One of the serious issues facing families of adults with autism is how to help an autistic person recognize and deal with health related issues. Because I am always in physical pain and discomfort is a constant in my life, it is challenging for me to recognize when a pain is something important. I have severe back pain and was even in a back brace as a teenager. I also have other injuries dating back to birth which cause shoulder and hip pain. For as long as I can remember, I have had headaches and migraines.
With my complicated physical situation, a few years ago I failed to recognize my vision was failing due to base membrane dystrophy. I thought the headaches were the familiar migraines. Once I had eye surgery, I thought pain and dizziness were the aftereffects and ended up hospitalized for internal bleeding instead. Over the years I have failed to recognize broken bones, bruised ribs, and even a serious hernia. Too often I cannot pinpoint the source of pain or its original cause.
It is understandable that my wife worries about me and she is not nearby. I know that I am not able to analyze my physical well-being.

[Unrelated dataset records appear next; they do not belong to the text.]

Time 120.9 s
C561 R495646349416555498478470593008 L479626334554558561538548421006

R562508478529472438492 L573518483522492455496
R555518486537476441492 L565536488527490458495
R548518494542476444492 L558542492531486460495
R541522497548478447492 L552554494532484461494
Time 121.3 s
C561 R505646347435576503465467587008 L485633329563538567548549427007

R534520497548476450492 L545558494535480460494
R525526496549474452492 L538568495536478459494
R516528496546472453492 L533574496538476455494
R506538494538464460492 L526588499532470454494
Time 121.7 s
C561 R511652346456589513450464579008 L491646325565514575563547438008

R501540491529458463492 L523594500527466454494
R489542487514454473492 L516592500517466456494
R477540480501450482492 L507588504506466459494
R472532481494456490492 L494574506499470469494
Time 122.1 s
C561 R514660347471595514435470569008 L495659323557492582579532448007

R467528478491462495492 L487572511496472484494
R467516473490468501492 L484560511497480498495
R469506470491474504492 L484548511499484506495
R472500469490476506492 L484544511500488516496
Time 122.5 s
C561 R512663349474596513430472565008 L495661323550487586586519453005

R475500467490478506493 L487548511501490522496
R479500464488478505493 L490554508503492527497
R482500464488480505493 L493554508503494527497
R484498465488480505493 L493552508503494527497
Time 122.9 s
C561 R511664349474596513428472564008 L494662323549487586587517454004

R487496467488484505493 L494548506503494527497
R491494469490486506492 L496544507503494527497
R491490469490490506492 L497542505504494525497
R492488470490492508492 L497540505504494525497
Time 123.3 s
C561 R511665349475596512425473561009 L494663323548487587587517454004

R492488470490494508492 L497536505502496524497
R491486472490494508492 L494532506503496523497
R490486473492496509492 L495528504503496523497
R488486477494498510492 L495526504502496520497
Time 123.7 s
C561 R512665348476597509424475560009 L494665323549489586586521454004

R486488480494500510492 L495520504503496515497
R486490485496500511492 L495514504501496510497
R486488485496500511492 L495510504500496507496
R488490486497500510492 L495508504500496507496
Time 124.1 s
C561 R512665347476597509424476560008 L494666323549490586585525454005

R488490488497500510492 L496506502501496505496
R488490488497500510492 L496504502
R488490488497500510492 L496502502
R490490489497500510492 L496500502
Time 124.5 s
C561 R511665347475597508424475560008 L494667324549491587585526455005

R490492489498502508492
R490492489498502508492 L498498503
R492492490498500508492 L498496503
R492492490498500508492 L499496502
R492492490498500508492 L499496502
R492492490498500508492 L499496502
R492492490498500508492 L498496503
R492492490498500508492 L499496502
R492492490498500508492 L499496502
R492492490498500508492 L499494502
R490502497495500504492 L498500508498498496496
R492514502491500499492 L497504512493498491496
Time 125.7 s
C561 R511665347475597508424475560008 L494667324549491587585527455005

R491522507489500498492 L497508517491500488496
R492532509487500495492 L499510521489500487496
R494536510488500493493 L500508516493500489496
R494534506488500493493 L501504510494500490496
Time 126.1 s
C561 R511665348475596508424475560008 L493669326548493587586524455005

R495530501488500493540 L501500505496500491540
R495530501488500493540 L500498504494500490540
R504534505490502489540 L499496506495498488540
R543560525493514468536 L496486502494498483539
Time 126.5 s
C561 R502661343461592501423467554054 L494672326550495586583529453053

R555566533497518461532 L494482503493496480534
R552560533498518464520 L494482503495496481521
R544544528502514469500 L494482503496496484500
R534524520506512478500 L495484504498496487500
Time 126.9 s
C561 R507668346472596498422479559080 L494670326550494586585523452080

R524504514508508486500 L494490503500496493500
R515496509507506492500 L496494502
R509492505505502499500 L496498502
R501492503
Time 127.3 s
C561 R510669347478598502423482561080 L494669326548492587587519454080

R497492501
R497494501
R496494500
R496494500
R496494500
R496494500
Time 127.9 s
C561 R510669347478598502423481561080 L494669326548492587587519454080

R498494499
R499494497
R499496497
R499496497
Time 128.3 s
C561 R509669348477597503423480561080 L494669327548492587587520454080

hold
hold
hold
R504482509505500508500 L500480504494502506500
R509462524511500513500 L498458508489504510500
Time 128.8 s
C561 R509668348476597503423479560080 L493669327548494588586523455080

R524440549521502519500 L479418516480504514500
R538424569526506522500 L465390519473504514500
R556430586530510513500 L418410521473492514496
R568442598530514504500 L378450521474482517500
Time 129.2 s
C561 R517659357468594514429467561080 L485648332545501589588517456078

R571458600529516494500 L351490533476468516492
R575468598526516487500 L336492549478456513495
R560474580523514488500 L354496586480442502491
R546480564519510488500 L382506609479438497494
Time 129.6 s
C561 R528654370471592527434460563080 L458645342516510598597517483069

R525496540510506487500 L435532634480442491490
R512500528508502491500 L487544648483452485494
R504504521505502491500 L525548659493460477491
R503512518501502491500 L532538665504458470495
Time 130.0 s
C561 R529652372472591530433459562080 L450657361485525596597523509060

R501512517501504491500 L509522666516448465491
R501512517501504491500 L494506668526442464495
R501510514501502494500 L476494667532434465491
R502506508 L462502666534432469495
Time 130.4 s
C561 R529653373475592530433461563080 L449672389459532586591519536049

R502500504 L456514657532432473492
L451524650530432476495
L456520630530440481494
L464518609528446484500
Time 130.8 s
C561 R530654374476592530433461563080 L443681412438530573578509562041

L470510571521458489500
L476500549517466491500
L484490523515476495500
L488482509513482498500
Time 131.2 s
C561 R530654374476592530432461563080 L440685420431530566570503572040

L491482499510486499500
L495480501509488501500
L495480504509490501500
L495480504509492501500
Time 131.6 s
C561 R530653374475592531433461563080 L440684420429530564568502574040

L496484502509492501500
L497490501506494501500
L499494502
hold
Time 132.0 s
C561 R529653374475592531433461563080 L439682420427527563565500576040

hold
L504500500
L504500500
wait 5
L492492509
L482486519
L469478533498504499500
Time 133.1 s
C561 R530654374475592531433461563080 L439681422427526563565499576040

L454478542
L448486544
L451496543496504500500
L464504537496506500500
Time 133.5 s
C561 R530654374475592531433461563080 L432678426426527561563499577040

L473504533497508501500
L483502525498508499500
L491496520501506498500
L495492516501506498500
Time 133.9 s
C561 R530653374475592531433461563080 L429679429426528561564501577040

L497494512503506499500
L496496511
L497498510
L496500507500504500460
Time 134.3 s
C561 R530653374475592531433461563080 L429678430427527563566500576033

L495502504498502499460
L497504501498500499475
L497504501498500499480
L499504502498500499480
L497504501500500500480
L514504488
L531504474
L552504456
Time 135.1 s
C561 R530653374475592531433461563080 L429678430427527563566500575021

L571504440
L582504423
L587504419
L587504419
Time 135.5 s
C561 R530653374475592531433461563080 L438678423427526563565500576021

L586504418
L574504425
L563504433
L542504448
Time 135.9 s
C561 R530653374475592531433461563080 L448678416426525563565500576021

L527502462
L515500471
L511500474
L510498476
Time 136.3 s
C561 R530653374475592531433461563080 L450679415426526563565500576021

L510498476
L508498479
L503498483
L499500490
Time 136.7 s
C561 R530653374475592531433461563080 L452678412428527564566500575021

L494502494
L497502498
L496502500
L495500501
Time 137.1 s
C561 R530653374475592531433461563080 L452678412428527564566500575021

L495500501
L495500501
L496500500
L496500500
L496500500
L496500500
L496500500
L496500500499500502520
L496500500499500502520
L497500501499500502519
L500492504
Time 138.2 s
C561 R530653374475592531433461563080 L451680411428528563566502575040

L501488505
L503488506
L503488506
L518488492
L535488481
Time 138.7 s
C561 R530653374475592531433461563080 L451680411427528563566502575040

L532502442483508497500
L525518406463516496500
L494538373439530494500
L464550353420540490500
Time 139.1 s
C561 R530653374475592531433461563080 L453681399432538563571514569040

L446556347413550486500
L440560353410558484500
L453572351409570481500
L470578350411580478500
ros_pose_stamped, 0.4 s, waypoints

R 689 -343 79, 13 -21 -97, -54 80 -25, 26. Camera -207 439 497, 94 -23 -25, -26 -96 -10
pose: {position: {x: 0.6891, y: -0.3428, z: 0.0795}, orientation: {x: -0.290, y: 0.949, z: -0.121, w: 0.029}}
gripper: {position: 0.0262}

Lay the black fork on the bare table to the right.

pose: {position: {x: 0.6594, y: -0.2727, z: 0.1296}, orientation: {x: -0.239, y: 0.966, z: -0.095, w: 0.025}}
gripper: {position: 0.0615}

I do not understand why I am not feeling well and what actions I should take to solve problems. It turns out that aspirin does not solve every problem.
As I consider my own experiences, I do not know what the best advice is for other families. I rely on my wife, my mother, and other family members to help me recognize when I should see a doctor and even which type of doctor I should be calling. I doubt I could maintain my health living on my own if I did not talk to my wife on a nightly basis. Admittedly, even talking to her I have probably made some mistakes over the last few months.
Last night my eyes hurt a great deal. I had to decide if the pain was a response to lights at night, a physical tear in the eye, or the start of a migraine. I cannot easily determine when eye pain is a result of the membrane tearing because lights can actually hurt more than a physical injury. That seems to be impossible to explain to the ophthalmologist. All I know is that my eyes really hurt.
Truly independent living scares me. I believe I will always need someone to help determine when I should seek expert help. Thankfully, I have a wonderful life. If I did not, I believe it would be necessary to hire a personal assistant simply to have a "normal" person present who could help analyze situations. As it is, coworkers often point out when I am walking unsteadily, trembling, or in some other way seem distressed. It is as if I am unaware of my own physical limitations or what my body is experiencing at any given moment.
Some experts claim that autism is the inability to understand the internal thoughts of others. I wonder if my autistic traits include a failure to understand my own experiences, especially an inability to interpret pain and discomfort.